I leaned toward my screen too and watched Vida closely, as if I didn't want to miss any detail. Seeing her made me feel a longing tightening of my chest. Again, she had a bandana, this time red and her eyes were painted heavily, giving her a Goth look. She was wearing a violet sleeveless tank top, exposing her bulging muscular arms. But she looked beautiful and sad, as always. It only squeezed my heart more. By an impulse, I pressed the print screen button and took a few screenshots of her face.

"Hi guys!" Vida sat down on the armchair and started to read the chat and answer messages. "Yeah, I'll wait a couple of minutes for more people to come up. I know, there was no stream for almost two weeks, sorry," she shrugged and winced almost unnoticeably. "But life caught up to me a bit. What will I be playing today? Well, since I have been in a bad mood recently, let's ruin it further because why not? I have had Blair Witch on my Steam for some time... so now will be a good time for a little scare." She read more comments, laughed softly and stuck out her tongue. "Sorry, boys, no biceps flexing until the hundred bucks limit. C'mon, you know the rules."

I was sitting on the edge of my seat and watched her every move, every grimace, smile and look of her eyes. Soon she started to play the game and the view of her face was now in the corner of the screen - the rest was filled with the gameplay, but I didn't care about it at all. I was looking only at her, feeling like a creep, like a voyeur or a stalker. But I couldn't help it. I missed her so much.

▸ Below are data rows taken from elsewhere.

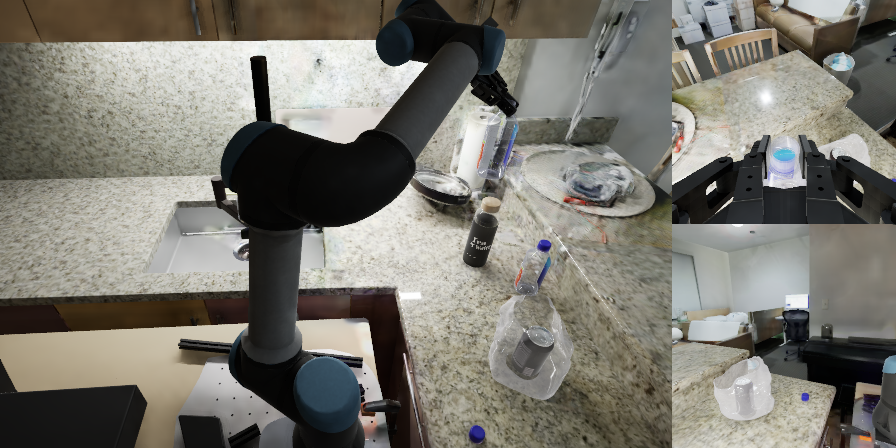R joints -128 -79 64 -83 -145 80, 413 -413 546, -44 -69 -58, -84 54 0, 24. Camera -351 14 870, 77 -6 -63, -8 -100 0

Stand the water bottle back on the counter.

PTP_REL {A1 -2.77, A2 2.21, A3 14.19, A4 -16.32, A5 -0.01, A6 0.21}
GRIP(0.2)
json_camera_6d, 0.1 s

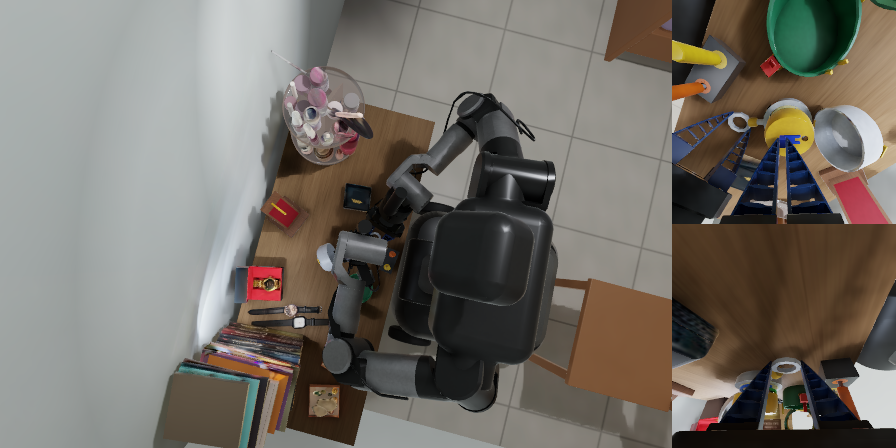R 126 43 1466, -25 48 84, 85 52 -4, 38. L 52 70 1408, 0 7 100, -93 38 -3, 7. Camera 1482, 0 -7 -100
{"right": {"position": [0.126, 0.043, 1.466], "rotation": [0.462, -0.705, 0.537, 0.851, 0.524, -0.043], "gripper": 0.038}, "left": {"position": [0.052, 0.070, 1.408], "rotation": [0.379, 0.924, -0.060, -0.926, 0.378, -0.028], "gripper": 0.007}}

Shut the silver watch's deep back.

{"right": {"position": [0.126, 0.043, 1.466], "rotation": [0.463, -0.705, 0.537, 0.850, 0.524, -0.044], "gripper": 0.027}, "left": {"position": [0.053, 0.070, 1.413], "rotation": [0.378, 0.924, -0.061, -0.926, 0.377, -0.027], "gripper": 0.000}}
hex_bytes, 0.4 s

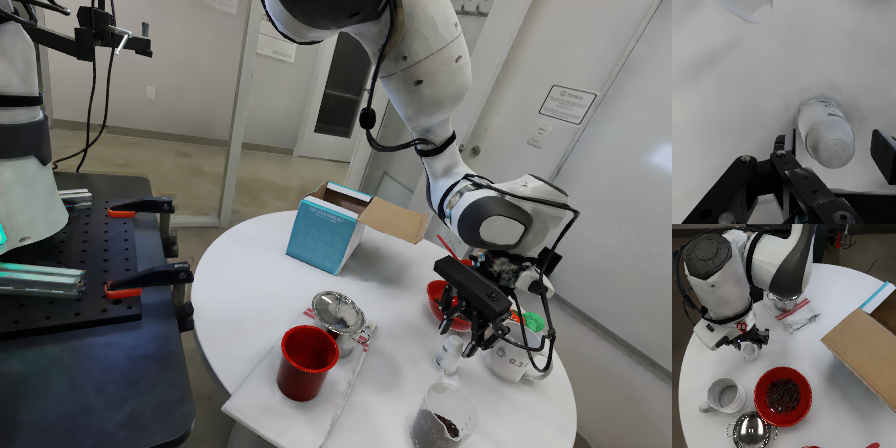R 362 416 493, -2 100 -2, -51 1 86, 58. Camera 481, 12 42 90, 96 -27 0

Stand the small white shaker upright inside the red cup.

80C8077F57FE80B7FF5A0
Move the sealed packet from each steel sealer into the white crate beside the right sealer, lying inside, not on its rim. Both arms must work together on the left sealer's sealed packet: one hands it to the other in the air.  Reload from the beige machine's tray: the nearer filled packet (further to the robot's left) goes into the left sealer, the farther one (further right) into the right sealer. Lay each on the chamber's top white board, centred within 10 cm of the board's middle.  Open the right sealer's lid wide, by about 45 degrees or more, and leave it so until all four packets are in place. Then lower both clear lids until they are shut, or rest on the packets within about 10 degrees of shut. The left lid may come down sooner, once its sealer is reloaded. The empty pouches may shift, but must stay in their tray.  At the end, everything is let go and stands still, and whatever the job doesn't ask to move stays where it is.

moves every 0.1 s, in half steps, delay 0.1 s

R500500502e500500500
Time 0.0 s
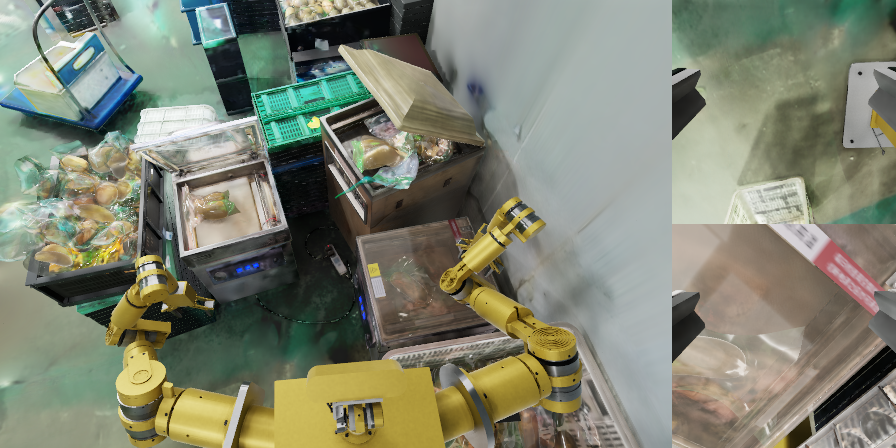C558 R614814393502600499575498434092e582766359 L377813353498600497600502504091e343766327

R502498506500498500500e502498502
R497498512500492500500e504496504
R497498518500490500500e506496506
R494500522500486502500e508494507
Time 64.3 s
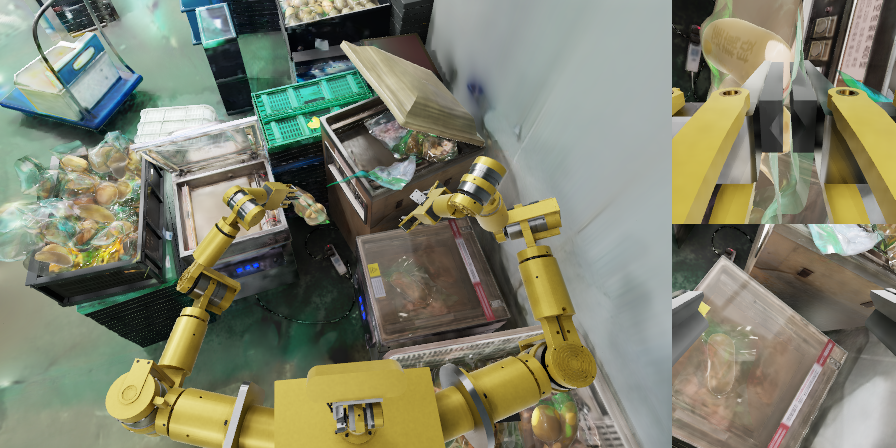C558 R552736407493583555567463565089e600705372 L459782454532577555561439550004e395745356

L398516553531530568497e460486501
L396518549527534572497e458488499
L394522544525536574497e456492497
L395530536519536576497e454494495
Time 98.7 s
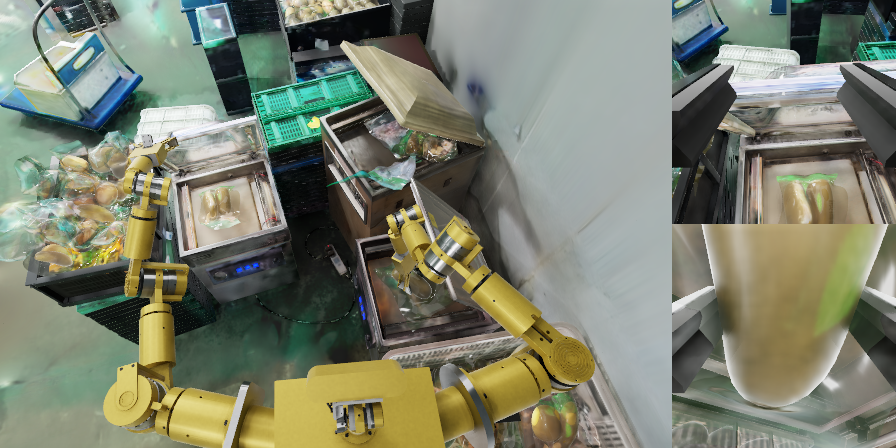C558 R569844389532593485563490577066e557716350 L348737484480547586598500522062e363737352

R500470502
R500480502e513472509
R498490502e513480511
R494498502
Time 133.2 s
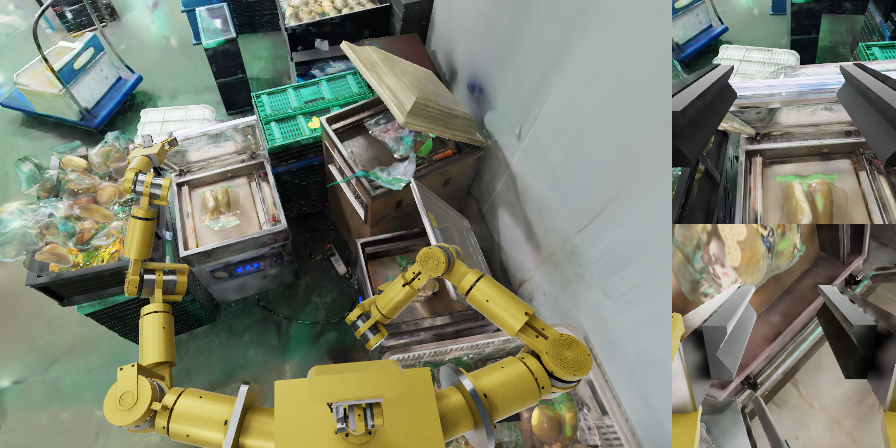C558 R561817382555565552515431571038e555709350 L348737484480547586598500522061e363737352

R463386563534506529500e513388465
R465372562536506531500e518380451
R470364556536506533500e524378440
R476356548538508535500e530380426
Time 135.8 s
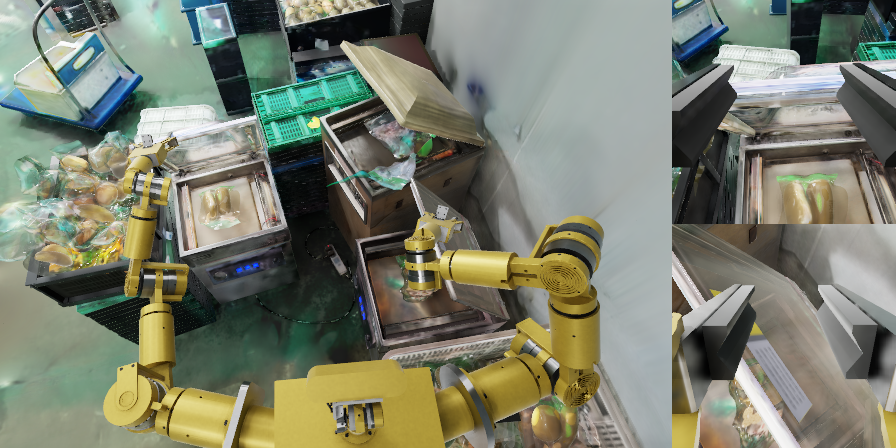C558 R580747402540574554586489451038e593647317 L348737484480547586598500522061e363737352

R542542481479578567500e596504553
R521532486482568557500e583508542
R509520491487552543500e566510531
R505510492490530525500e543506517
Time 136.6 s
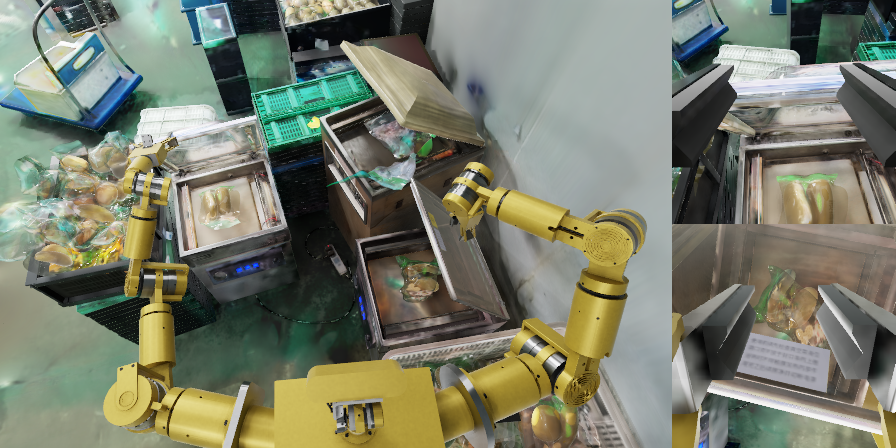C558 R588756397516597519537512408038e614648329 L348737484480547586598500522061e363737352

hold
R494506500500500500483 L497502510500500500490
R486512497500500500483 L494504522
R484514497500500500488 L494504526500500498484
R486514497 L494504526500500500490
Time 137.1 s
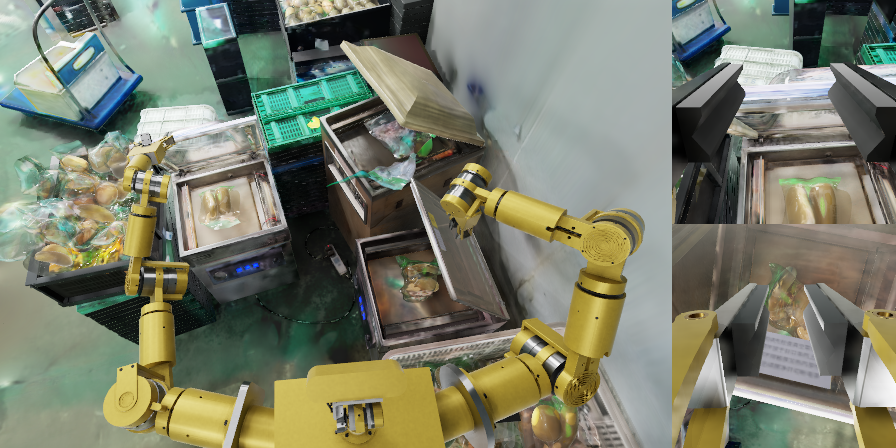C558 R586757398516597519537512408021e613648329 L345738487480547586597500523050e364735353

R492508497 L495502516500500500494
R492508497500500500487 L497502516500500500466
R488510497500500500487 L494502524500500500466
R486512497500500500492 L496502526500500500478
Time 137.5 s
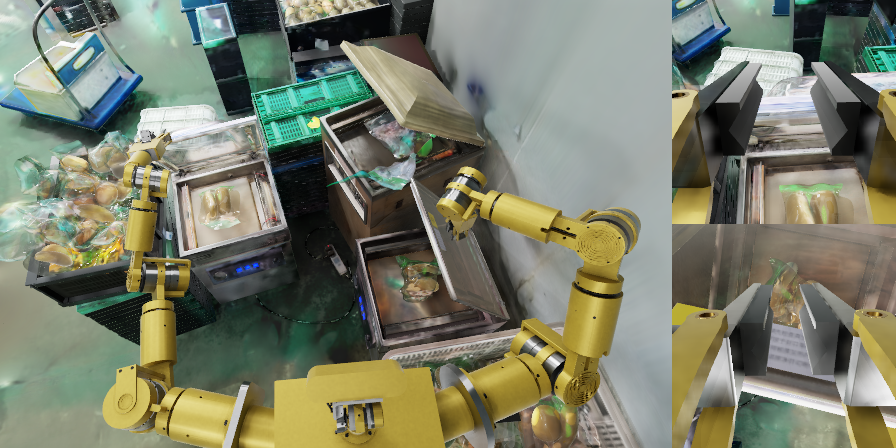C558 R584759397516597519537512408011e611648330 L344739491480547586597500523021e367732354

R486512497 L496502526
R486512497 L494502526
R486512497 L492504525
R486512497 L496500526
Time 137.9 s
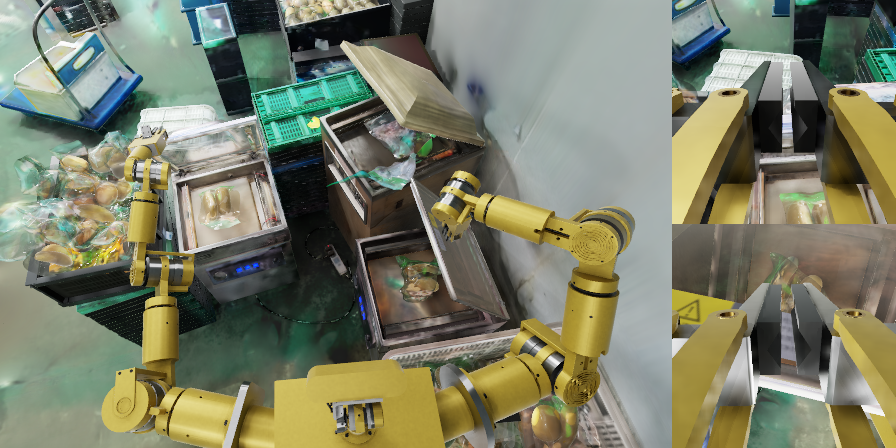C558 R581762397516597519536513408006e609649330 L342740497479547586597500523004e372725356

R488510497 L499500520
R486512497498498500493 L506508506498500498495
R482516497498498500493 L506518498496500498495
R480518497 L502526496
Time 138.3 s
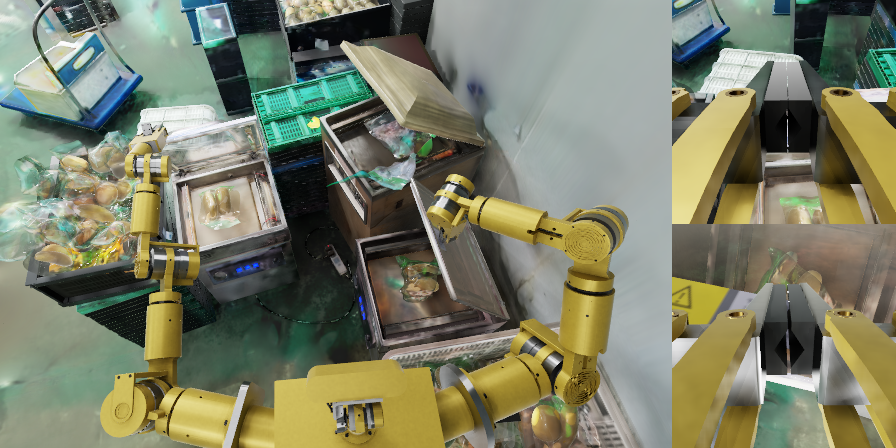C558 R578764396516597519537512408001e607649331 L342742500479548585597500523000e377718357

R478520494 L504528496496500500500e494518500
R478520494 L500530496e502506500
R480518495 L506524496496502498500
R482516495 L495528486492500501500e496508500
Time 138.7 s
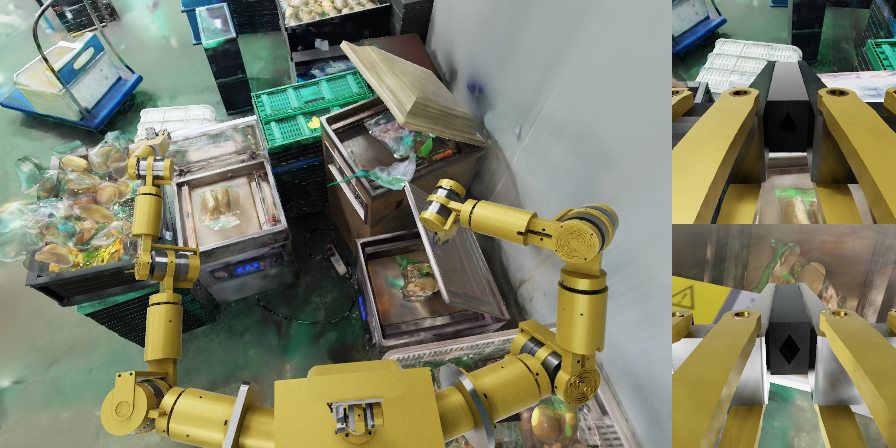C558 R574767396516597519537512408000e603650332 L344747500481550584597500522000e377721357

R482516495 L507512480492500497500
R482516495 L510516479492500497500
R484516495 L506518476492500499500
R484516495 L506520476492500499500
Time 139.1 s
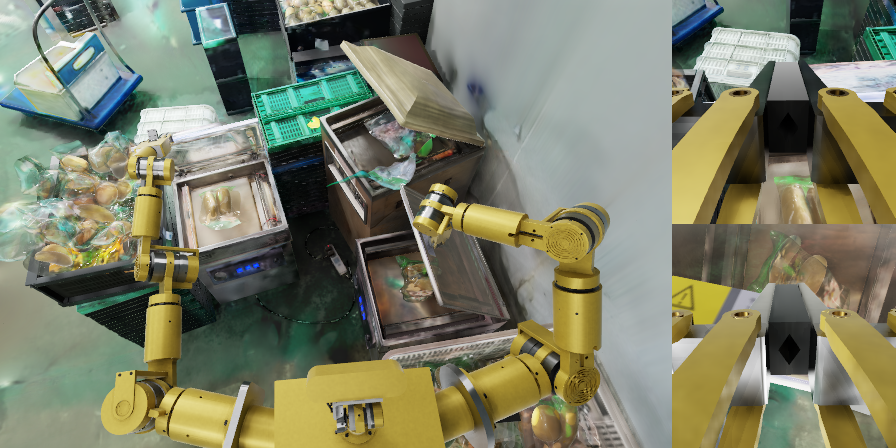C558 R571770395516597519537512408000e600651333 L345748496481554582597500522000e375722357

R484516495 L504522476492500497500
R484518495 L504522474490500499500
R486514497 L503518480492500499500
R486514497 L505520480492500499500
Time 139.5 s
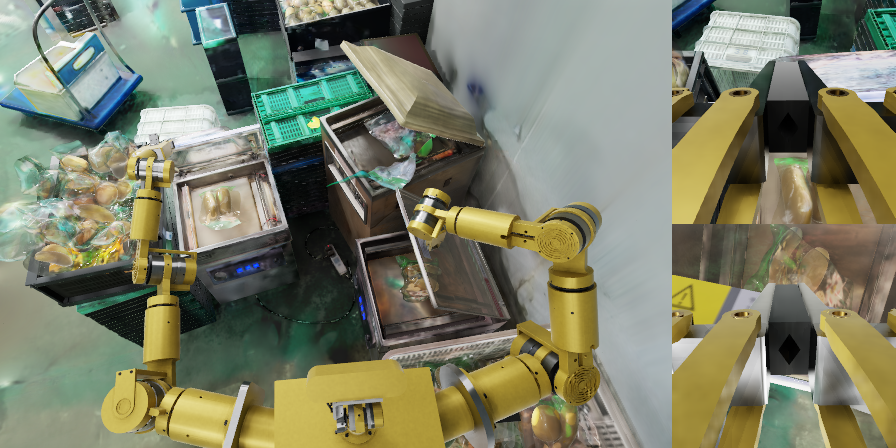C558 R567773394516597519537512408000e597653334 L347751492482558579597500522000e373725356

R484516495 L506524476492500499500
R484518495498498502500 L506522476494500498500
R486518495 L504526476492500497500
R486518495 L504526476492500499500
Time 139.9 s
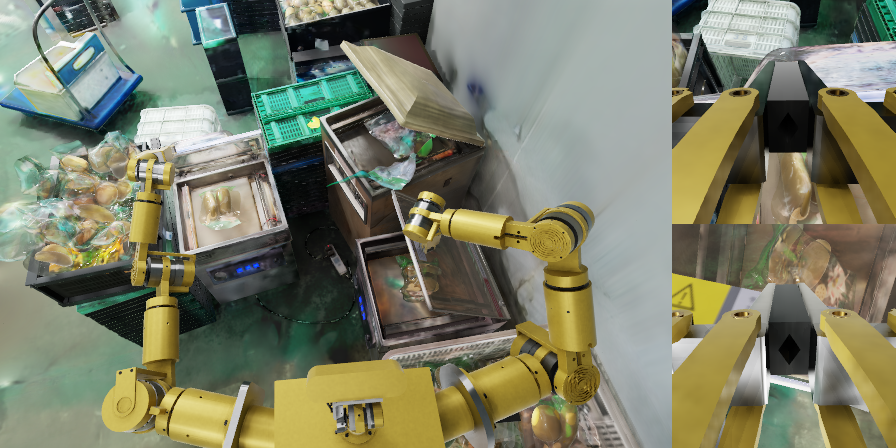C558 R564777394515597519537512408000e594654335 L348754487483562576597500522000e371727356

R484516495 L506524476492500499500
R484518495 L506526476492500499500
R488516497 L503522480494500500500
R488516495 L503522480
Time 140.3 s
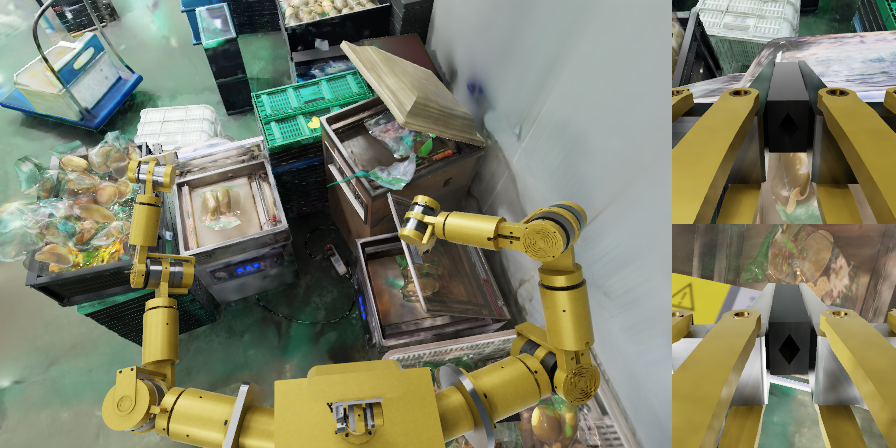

There was a counter of donations Vida was receiving and people were sending her two, three, sometimes ten dollars. After an hour of playing she already had 80 bucks, which was a nice profit. She was getting a lot of messages, they were mostly funny or kind. The viewers were commenting on her game and complimenting her look. Some of the messages were provocative, and even a few were straight offensive, but Vida was dealing with them smartly and wittily. One dickhead sent her one dollar (which probably destroyed his home budget) and asked 'Luna, when do you finally show us your pu$$y on OnlyFans? We've been waiting way too long'. Vida just laughed and answered "Right after you'll move out of your mama's basement and stop jerking off into your socks."

There were a lot of requests for her to flex her muscles, like really a lot! It made me realize that there was quite a big market for women with muscular bodies. Vida could have a much different career if not for her burden. She could be a full-time model, bodybuilder, trainer, there were so many possibilities for her...

But still, I admired the way she found to monetize her look without exposing herself on OnlyFans or other adult sites, like that creep suggested. And I understood why she chose streaming games. There was no need for involvement nor attachment, like every normal job would be. If her life eventually forced her, she could disappear from Twitch and no one even would have known who she really was. It was convenient for her, but I found it very sad.